My sister had just shown us a video of an amazing scarf acrobatics dance routine that she had choreographed to the song Thunder by Imagine Dragons. It was stunning and beautiful and powerful and after watching it, I was a wreck.

I found a private place to cry and I wept. I was in the throes of raising my two young kids, obsessed mainly with the prospect of naptime when I would be only responsible for myself and no one else. I hadn’t seen much recognition of late in my writing and I was always tired and there was a lot of work and more work and nothing to show for it. My brother had just received an award for excellence at work, if my memory serves me right. Envy rarely fails me on those points. And they don’t hand out parenting awards, in case anyone was under any delusions. Ahem.

Seeing my sister accomplish something beautiful and artistic at that moment in my summer was enough to make me feel like a wad of dirty paper towel, soggy with self-pity. I was writing, sure, but was any of that going anywhere or being recognized?

I’m a 4 on the Enneagram personality test (a 4w3 if you want to get technical), which has not surprised my friends who are familiar with the test. I call the personality type The Moody Self-Absorbed Image-Obsessed Artist which is definitely not the official title. It’s possibly more accurate, though, at least in my case. The way people view me matters to me. A lot. And I assume they see me the way I see myself, which is tough when I’m wearing my Harsh Critic hat.

But you know what? Having kids softens some places that were hard before (and no I’m not referring to my abs…).

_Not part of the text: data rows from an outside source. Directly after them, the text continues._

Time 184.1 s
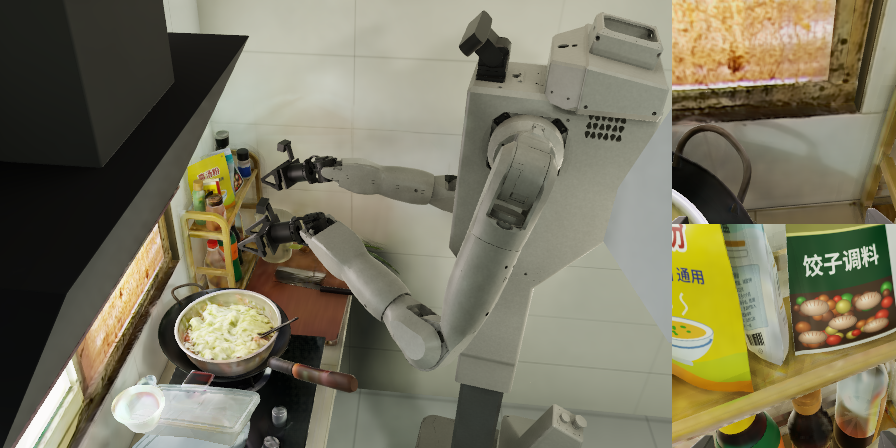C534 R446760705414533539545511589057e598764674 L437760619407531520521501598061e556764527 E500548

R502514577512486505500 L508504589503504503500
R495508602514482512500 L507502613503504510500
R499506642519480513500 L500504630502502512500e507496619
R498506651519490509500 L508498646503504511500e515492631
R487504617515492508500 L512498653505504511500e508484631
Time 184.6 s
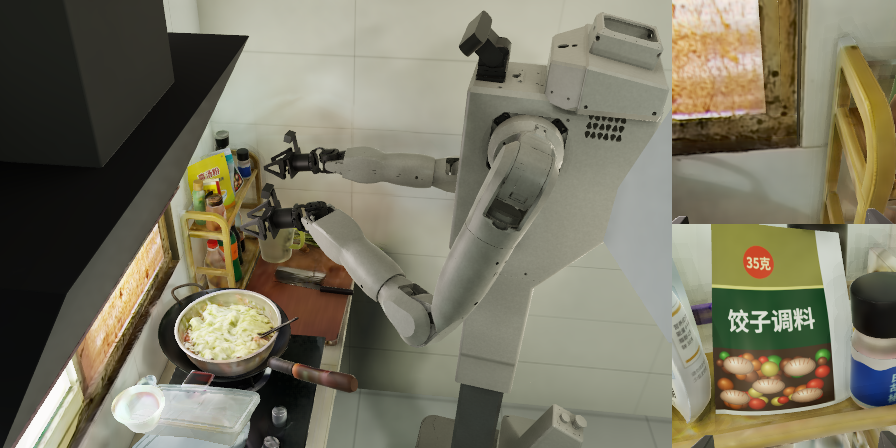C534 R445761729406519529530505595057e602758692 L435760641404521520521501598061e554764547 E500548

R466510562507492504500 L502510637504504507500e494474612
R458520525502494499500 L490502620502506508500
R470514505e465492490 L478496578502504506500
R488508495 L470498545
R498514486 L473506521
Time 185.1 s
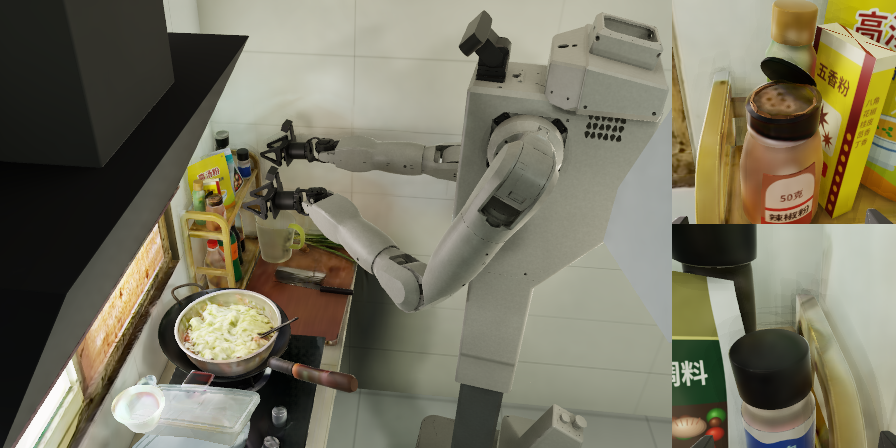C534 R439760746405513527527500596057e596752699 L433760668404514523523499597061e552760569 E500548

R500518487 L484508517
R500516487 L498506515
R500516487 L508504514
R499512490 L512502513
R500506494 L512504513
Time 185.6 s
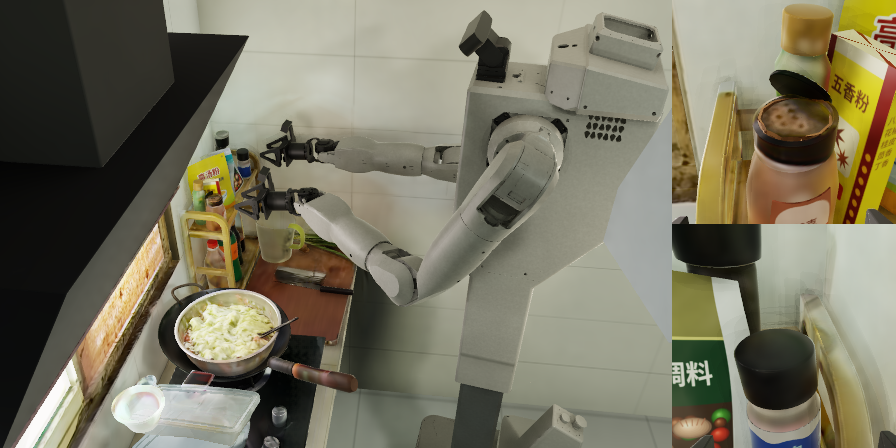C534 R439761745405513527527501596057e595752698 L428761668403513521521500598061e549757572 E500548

For example, my son has loved books ever since he could snuggle on my lap and listen to them. He still cries out with the joy of finding buried treasure every time I bring home a new batch of library books. I started working with him on beginning literacy at age three because he was showing interest at the time, not because I wanted to push him early. And then…it got hard. He fidgeted, he jumped around, he dragged his feet as much as he could. He’s six now, he can read some basics, but we haven’t spread our wings yet.

Is this within the realm of normal? Yes, I’m just disappointed. I just wanted it to be sooner.

Did you fail him as a teacher?  No, he’s just not an early reader.

Does he hate the idea books and reading now? No, he still adores books.

So, basically, you still have room to grow when it comes to patience. Yes.

Despite my yearning for my kid to embark on his own reading adventure with the skills to chart his own course, I am slowly learning (and re-learning, for myself) to view his journey with compassion. I can see his heart is in the right place and his love for learning is anything but quenched. It’s just not his time for reading yet.

Success, whether it’s recognition on a public platform for an achievement, or it’s the joy of breaking into a new dimension of knowledge, or it’s finishing a long and arduous project, always comes as a short blip at the end of the dry, painful, discouraging, or just plain monotonous road. And I’ll go ahead and say it’s okay to cry and drop your bags and sit there for a while blubbering how it’s not worth going on. Just make sure to call someone who won’t let you stay there.

Compassion seems to me to be the saving grace in those places when we’re just not getting anywhere near our goal. The key isn’t just diligence and sticking to my guns. I’ve done that and I’ve felt my soul shrivel because I’ve done it with the merciless grit toward my own finite energies, ignoring my subconscious emotions.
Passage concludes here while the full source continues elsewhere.